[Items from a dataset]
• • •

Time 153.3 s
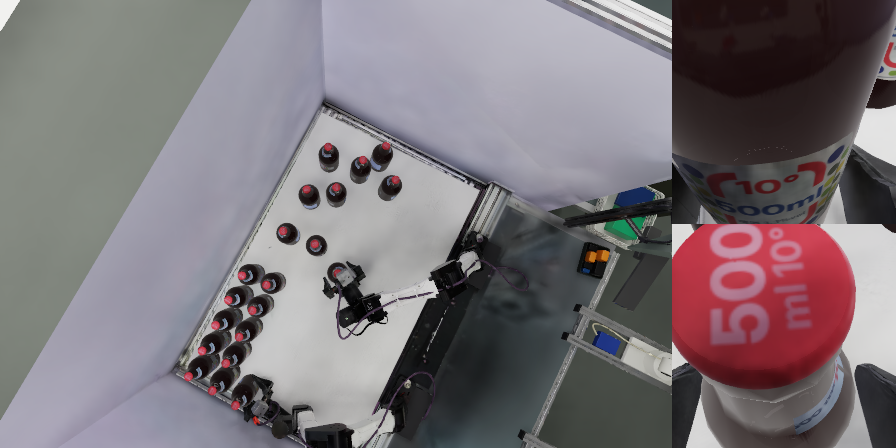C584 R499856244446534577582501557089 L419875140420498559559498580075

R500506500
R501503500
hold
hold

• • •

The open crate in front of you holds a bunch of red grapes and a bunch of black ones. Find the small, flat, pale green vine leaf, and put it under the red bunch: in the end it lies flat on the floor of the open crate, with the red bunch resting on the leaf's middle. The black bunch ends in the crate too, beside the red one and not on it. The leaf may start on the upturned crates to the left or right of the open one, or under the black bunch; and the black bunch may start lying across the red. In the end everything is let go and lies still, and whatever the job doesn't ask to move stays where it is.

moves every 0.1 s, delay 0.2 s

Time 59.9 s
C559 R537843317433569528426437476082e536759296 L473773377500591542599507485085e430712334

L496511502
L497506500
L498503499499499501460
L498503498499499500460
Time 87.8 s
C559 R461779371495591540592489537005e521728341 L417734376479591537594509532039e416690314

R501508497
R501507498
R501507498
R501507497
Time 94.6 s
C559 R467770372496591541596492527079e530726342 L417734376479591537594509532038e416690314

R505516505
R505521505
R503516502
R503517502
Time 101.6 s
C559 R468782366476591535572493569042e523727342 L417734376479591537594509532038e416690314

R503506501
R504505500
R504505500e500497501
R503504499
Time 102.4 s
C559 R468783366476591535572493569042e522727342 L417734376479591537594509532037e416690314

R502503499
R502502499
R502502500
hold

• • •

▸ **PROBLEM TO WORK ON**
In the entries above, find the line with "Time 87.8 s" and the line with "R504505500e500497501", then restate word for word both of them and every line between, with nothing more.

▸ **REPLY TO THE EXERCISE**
Time 87.8 s
C559 R461779371495591540592489537005e521728341 L417734376479591537594509532039e416690314

R501508497
R501507498
R501507498
R501507497
Time 94.6 s
C559 R467770372496591541596492527079e530726342 L417734376479591537594509532038e416690314

R505516505
R505521505
R503516502
R503517502
Time 101.6 s
C559 R468782366476591535572493569042e523727342 L417734376479591537594509532038e416690314

R503506501
R504505500
R504505500e500497501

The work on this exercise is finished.